Prepared by Companies
Companies also develop their own recommended practices in order to have consistency in design and to avoid having one project differ substantially from others.
Few examples
Most of the client companies or EPC companies develop their in-house specifications which can be used as benchmarking while developing the project specific best practices. For example most of the companies have QMS (Quality Management System) which contains a lot of technical documentation which is used not only at the initial stage of the project to refer the past experience and lesson learnt, but can also be used during audits to establish that the best practices have been followed.

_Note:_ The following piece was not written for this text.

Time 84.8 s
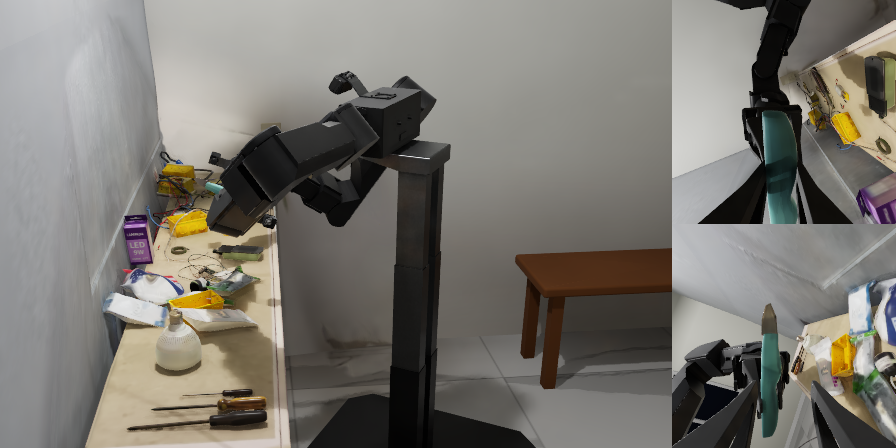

What are differences between Codes and Standards
- Based on above details, it can be concluded that the Codes explain the rules for what you need to do, Standards tell us how to do and specifications establishes the requirements of the company.
- Code is a group of general rules or systematic procedures for design, fabrication, installation and inspection that are adopted by legal jurisdiction and made into law which is not the case for standards or specifications.
- A code has the force of law unlike standards which are voluntarily accepted guidelines which become mandatory only when incorporated into a business contract.
Advantages of Having Codes and Standards
- Codes and standards bring consistency to technical standards, terminology, principles, practices, materials, processes,
- Helps users establish standard working
- Working with Codes & Standards ensures built-in security, reliability, and continuity.
- Its usage minimizes conflicts and promote compatibility.
- Implementing the codes & Standards save on systems, reduce inventory, and ensure market-ready backups.
- It really helps gather knowledge and add confidence
- Helps avoid reinventing the wheel; at the same time can be utilised in the every unique project.